How this skill works
The evaluator performs layered checks: Level 1 runs static analysis on the skill files and directory layout; Level 2 runs optional smoke tests that invoke an LLM to validate prompts and example behavior. It measures five dimensions—structure, triggers, actionability, tool integration, and examples—and computes per-dimension scores and an overall badge. The output is a machine-readable JSON report and optional Markdown summaries for CI or review.
When to use it
- Before publishing a new skill to catch structural and content defects
- During CI to block low-quality or malformed skill submissions
- When adding LLM-driven behavior to verify prompts and example outputs
- To audit a collection of skills for consistency and integration issues
- When you need a prioritized list of actionable fixes and severity-tagged issues
Best practices
- Run Level 1 (static) checks early in development to catch syntax and metadata errors
- Use Level 2 smoke tests with a configured LLM provider to validate runtime prompts and expected outputs
- Include concrete, realistic examples and explicit trigger phrases in the skill documentation
- Reference actual scripts, assets, and docs with correct relative paths to avoid broken links
- Use the JSON report in CI to programmatically gate releases and generate human-readable change tickets
Example use cases
- Quick local audit of a single skill before release (interactive or scripted)

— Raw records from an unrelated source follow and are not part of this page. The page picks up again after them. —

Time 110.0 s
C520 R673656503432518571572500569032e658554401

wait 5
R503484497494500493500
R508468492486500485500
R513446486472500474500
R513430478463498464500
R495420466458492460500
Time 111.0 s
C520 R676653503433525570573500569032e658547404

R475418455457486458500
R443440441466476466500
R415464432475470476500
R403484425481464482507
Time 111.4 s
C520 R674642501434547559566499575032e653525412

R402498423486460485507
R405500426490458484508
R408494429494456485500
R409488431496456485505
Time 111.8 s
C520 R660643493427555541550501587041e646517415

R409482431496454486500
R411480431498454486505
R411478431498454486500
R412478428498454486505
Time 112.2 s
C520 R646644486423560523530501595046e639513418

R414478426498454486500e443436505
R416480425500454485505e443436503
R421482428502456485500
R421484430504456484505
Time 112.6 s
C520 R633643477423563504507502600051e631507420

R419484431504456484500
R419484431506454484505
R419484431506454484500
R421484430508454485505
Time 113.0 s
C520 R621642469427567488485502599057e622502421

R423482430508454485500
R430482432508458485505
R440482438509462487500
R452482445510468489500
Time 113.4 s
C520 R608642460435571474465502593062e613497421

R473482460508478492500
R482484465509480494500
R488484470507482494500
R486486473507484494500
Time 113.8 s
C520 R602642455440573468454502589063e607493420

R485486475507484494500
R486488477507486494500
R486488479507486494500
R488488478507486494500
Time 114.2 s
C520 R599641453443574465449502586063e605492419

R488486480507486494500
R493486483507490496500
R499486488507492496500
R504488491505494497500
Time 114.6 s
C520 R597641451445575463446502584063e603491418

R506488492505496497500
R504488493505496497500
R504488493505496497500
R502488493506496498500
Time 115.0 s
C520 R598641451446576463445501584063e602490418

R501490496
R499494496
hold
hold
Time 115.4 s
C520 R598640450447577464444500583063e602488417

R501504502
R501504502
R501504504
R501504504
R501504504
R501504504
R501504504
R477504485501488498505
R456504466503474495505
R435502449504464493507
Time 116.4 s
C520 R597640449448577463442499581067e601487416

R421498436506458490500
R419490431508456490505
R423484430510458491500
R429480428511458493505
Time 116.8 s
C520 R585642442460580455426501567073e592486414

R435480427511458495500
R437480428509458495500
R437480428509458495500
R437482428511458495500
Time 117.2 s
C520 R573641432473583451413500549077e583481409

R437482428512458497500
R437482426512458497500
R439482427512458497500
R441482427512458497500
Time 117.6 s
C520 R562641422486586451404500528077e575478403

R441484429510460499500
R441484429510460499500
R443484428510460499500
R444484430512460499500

- Batch-evaluate a directory of skills and produce a consolidated JSON report for governance
- Run smoke tests against multiple LLM providers to compare behaviour and robustness
- Integrate into a skill generation pipeline to validate outputs before distribution
- Generate Markdown compliance reports for QA reviews or developer handoff
FAQ
Supported providers include DeepSeek, Qwen, OpenAI, Claude, and Ollama; provider selection is passed as a flag for Level 2 checks.
Can the evaluator run in CI and output machine-readable results?
Yes. Use the CI mode to emit structured JSON for automated pipelines and scoring thresholds.